Уголовники обычно первыми добирались до воды, отбирали у ослабевших каторжан лучшие куски. Обессилевшим солдатам Якова доставалось немного.
Дела Майкила шли все хуже и хуже. Раны гноились, тряпки, которыми они были перевязаны, не заменялись уже около месяца, а то, чем он питался, конечно, не могло способствовать выздоровлению. Стараясь облегчить участь товарища, Кинг и Джон нередко отдавали Свирту часть своей доли, но этого было слишком мало — требовалась медицинская помощь, о которой приходилось только мечтать.
Тяжек был путь в Вест-Индию, и уже больше дюжины тел были выброшены за борт, а десятки «живых трупов» продолжали свой мрачный, невыносимо мучительный путь.
В день бочку с водой спускали лишь раз, и все старались напиться, но лучше всех это удавалось уголовникам, а среди них одному, имевшему привилегию быть первым возле старого сосуда. Громадный рост, огромные кулаки, злоба в черных глазах на загорелом лице, заросшем густой бородой, — все это, вместе взятое, вызывало страх и уважение. От такого предпочитали держаться подальше, и за ним признавалось одно право — пока он у бочки, к ней никто не смел подходить.
Вообще, уголовники, в отличие от солдат католической армии, умели цепляться за жизнь.
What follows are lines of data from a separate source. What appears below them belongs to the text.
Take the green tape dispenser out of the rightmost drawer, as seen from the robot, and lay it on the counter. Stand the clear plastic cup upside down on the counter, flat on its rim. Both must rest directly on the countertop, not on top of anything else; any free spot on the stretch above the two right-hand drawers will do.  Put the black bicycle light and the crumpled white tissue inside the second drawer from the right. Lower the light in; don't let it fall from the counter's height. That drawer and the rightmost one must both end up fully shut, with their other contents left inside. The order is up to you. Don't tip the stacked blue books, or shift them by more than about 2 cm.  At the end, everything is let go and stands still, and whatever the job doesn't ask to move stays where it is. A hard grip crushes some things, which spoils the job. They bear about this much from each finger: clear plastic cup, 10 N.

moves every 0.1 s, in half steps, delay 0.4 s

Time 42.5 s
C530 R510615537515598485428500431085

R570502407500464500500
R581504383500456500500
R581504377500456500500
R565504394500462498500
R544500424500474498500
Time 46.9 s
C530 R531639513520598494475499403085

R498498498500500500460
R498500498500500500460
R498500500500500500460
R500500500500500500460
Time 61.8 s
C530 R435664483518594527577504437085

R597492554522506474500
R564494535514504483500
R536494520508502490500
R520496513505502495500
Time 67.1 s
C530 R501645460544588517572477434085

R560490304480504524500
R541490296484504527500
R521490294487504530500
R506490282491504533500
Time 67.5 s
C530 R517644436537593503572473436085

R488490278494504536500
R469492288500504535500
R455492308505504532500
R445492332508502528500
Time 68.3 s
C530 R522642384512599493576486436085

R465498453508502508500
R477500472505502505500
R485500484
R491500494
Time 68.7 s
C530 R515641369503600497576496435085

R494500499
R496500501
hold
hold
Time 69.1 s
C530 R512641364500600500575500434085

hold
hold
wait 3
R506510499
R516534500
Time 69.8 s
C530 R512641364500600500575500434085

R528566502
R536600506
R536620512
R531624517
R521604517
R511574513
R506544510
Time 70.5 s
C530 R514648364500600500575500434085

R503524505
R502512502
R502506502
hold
Последние были уверены, что жить незачем, рано или поздно придется умереть, и поэтому были пассивны, за исключением одного. В своей жизни Кинг прошел и пережил многое и не привык сразу опускать руки.
Поэтому как-то раз у бочки оказались сразу двое. Они стояли друг перед другом, и незакрытый люк позволил рецидивисту разглядеть карие глаза и жуткий шрам на лице.
— Пошел на место, тварь! Попробуй только сунь свое рыло, и я разнесу твой череп на тысячу кусков!
В темноте бандит, скорее, почувствовал, чем увидел наглую усмешку на губах Кинга.
— Перебьешься.
Бородач чуть не поперхнулся от ярости.
— Ах ты, собака! Они не добили, так я сделаю это!
Ирландец имел опыт в таких делах, знал, что последует за этими словами, и был готов. Здоровенный кулачище прошелестел над головой пригнувшегося Кинга, что явилось для уголовника полной неожиданностью. В темноте он не видел, как Сэлвор сделал полшага вперед, и поэтому промазал, но Кинг не промахнулся. Лязгнув зубами, бородач не удержался на ногах и растянулся на людях, лежавших за ним.
Со всех сторон послышались угрозы и недовольные восклицания, к Сэлвору двинулось несколько человек. Кинг приготовил кулаки, но тут рядом с ним встал высокий, крепко сбитый человек, и моряк узнал Огла Блэрта, одного из участников борьбы с протестантами. Сжав грубые пальцы в кулаки, он прохрипел:
— Подкатывай!
Хотя Огл с трудом держался на ногах, его мускулы производили впечатление, к тому же перед недовольными стояли уже двое, и преступники остановились в нерешительности. Немедленно рядом с этими «возмутителями порядка» выросло еще несколько шатающихся фигур, также настроенных на хорошую потасовку. Уголовники так и не решились напасть и отступили.